Al final de la función, se sorprendió al darse cuenta de que estaba muy emocionado. Era casi un sentimiento de filiación sueca, de orgullo patrio. Nathalie también parecía feliz. Pero con el teatro no es* fácil saber: a veces la gente parece feliz por la sencilla razón de que el calvario termina por fin. Una vez fuera, Markus quiso lanzarse a exponer la teoría que había elaborado durante la última parte de la obra, pero Nathalie interrumpió la conversación:

– Creo que ahora deberíamos tratar de relajarnos un poco.

Markus pensó en sus piernas anquilosadas, pero Nathalie precisó:

– Vamos a tomar una copa. De modo que a eso se refería con relajarse un poco.

63

Fragmento de La señorita Julia

de August Strindberg,

adaptación al francés de Boris Vian

obra vista por Nathalie y Markus

en su segunda velada juntos:

Señorita Julia

¿Se supone que tengo que obedecerle?

Jean

Por una vez; ¡por su bien! ¡Se lo ruego!

¡Es tarde ya, el sueño embriaga, se altera el espíritu!

64

Ocurrió entonces algo determinante. Un hecho anodino que iba a ir adquiriendo la naturaleza de algo importantísimo. Todo iba saliendo exactamente igual que en su primera velada. Se repitió el mismo embrujo, y más intenso todavía. Markus manejaba la situación con elegancia. Mostraba una sonrisa lo menos sueca posible; era casi una sonrisa española. Encadenó una serie de anécdotas sabrosas, alternando sabiamente las referencias culturales y las alusiones personales, logrando pasar así de lo universal a lo íntimo con soltura. Desplegaba sin exceso el saber hacer del hombre sociable. Pero, en pleno corazón de tanta soltura, de pronto lo asaltó un sentimiento que iba a estropearlo todo: sintió que lo embargaba la melancolía.
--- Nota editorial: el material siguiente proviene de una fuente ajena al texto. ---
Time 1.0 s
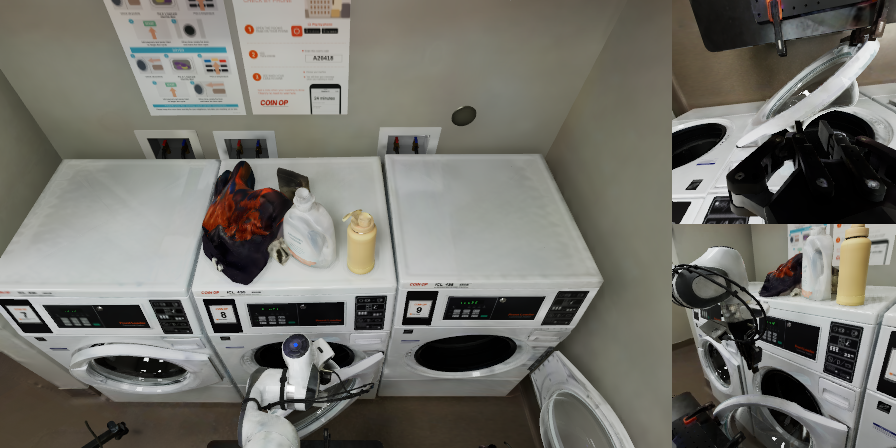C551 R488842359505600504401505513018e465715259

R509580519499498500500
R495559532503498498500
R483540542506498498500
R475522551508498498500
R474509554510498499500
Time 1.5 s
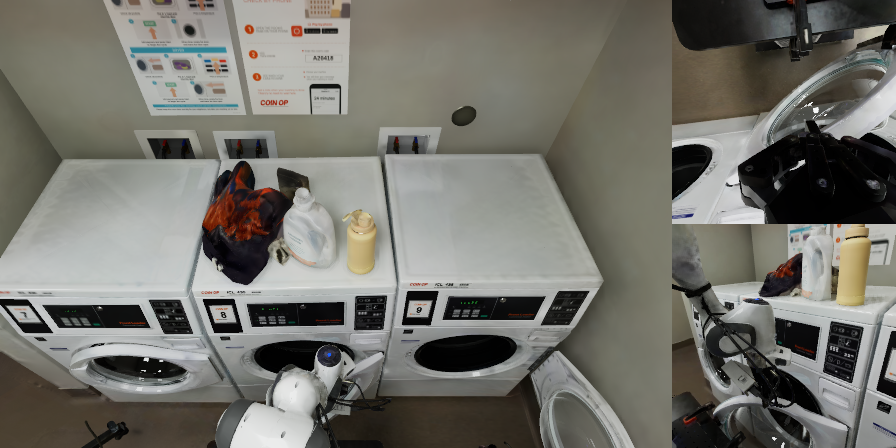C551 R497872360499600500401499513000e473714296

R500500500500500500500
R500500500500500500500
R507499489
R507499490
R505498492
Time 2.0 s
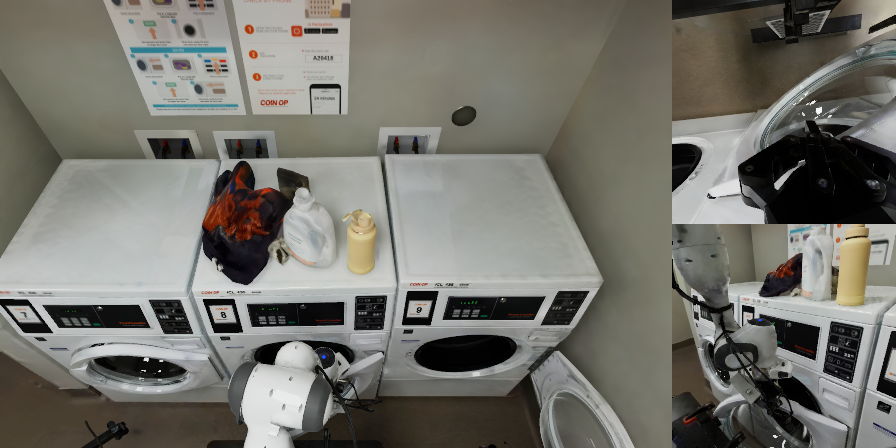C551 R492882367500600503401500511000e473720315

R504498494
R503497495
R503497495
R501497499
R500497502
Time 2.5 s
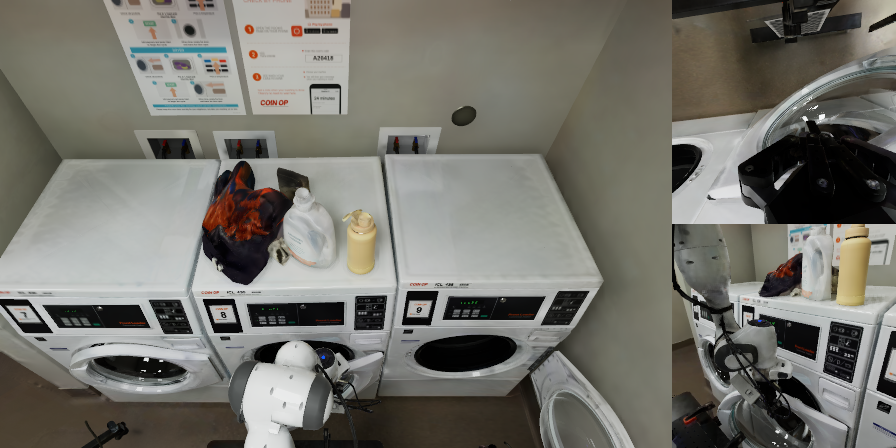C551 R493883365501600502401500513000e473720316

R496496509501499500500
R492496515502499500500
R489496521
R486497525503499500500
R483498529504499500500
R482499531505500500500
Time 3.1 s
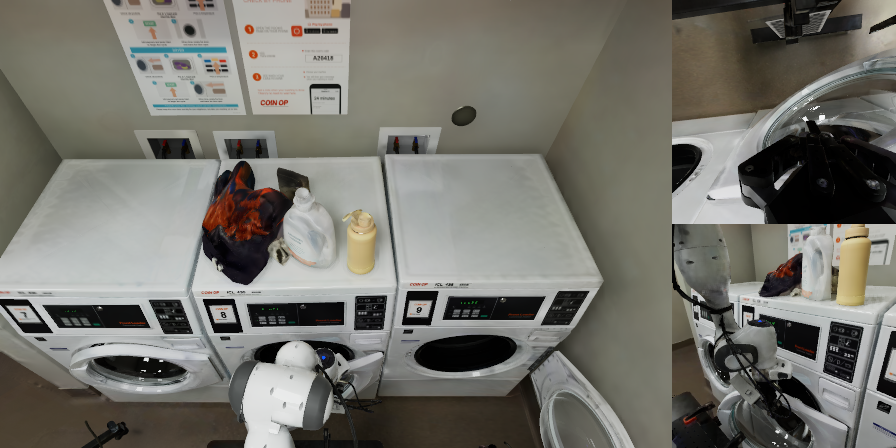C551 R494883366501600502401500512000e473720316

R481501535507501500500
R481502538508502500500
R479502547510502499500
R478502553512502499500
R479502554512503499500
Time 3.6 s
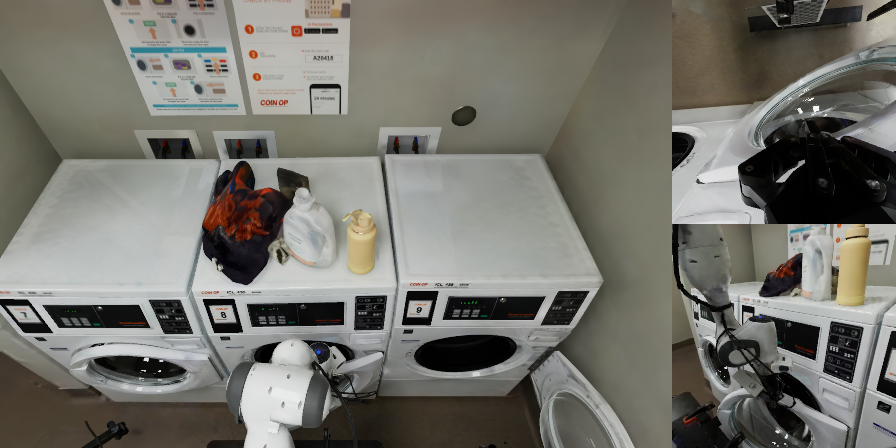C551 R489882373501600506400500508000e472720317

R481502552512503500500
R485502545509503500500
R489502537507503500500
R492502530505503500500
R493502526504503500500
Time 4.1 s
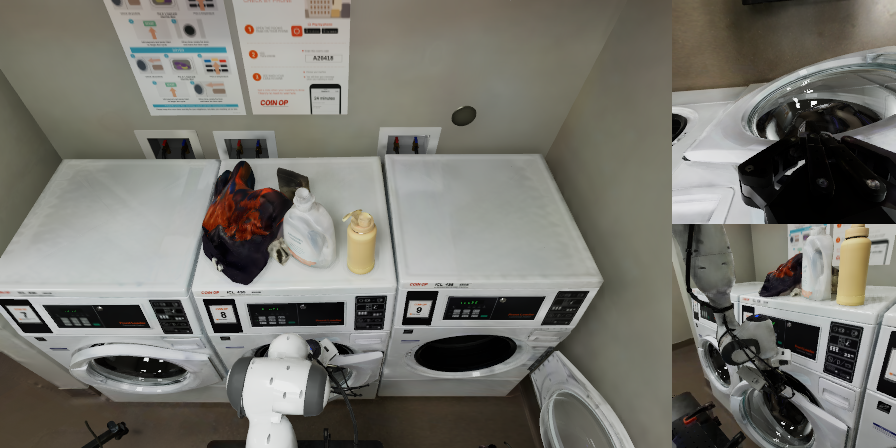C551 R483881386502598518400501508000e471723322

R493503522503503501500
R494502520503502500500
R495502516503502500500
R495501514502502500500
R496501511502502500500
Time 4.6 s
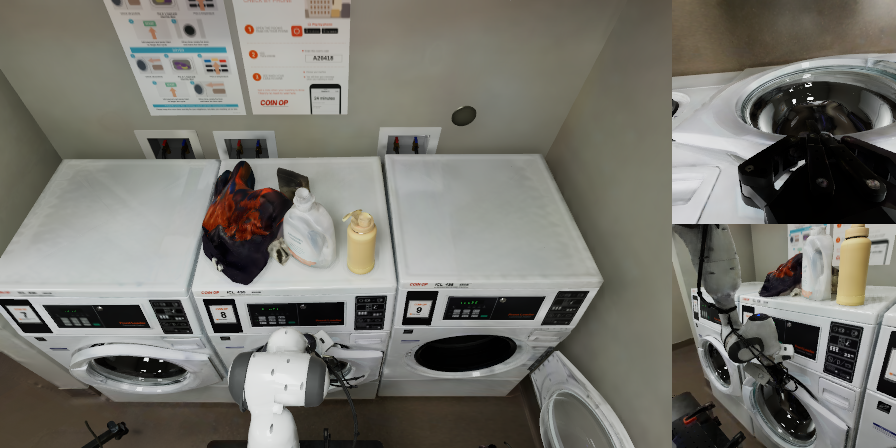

Al principio, fue una nubecita de nada, como una forma de nostalgia. Pero no, mirándola de cerca, se podía discernir el aspecto malva de la melancolía. Y mirándola desde más cerca todavía, se podía ver la verdadera naturaleza de una auténtica tristeza. De buenas a primeras, como una pulsión morbosa y patética, se hizo consciente de la vacuidad de esa velada. Se preguntó: pero ¿por qué estoy aquí tratando de parecer interesante? ¿Por qué estoy haciendo reír a esta mujer, por qué me empeño en intentar conquistarla, cuando me es tan radicalmente inaccesible? Su pasado de hombre inseguro lo alcanzó brutalmente. Pero no quedó ahí la cosa. Ese avance del repliegue se vio trágicamente reforzado por un segundo hecho determinante: se le cayó la copa de vino tinto sobre el mantel. Podría haberlo visto como una simple torpeza. Y hasta puede que como una torpeza encantadora: Nathalie siempre había sido sensible a la torpeza. Pero, en ese momento, Markus ya no pensaba en ella. Veía en ese acontecimiento anodino una señal de algo mucho más grave: la aparición del rojo. La irrupción sempiterna del rojo en su vida.

– No pasa nada, no es grave -dijo Nathalie, al ver la cara de horror de Markus.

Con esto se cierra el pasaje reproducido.